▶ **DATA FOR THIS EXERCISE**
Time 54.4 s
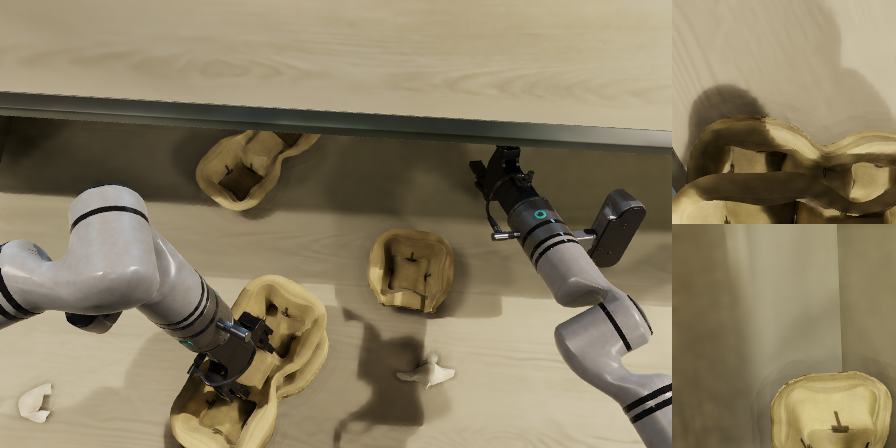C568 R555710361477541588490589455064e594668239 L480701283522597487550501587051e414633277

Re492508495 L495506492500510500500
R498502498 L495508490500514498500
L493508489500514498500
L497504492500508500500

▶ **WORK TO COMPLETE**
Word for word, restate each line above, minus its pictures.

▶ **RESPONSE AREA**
Time 54.4 s
C568 R555710361477541588490589455064e594668239 L480701283522597487550501587051e414633277

Re492508495 L495506492500510500500
R498502498 L495508490500514498500
L493508489500514498500
L497504492500508500500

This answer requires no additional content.